Memory loss is also known as or subsumes Anterograde amnesia, Retrograde amnesia, and Short-term memory loss. -ed.
In this article, the authors provide an overview of memory loss and its most common presentations in the clinical setting (mild cognitive impairment, Alzheimer disease, vascular dementia, dementia with Lewy bodies, Wernicke-Korsakoff syndrome, and chronic traumatic encephalopathy). Risk factors for mild cognitive impairment are reviewed, along with lifestyle changes that have been suggested to slow progression from mild cognitive impairment to dementia.
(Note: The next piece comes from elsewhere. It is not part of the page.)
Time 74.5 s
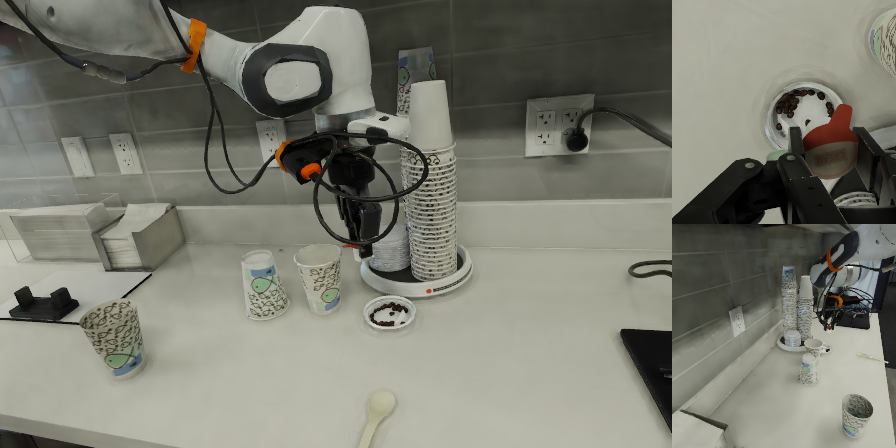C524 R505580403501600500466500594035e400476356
Several drugs with anticholinergic activity can cause reversible memory loss in younger subjects, but in older patients these drugs can produce what looks like a dementing illness. For this reason, tricyclic antidepressants, first-generation antihistamines, and bladder antimuscarinic drugs should be avoided in those who are over 65.
Chronic traumatic encephalopathy causes early memory loss in boxers, football players, and war veterans. The neurofibrillary tangles and extracellular plaques in the brains of these patients at autopsy are similar to those seen in the brains of Alzheimer disease patients. Significantly more changes in subcortical white matter are seen in cognitively impaired retired football players compared to age-matched controls.
There is a link between physical activity and cognitive dysfunction in Alzheimer disease, especially when regular physical activity is employed early in the disease process. Experiments in animal models of Alzheimer disease have shown that physical activity improves spatial learning and reduces brain levels of markers of oxidative stress.
Aggressive treatment of vascular risk factors in patients with Alzheimer disease without cerebrovascular disease has been shown to significantly slow cognitive decline for at least 2 years.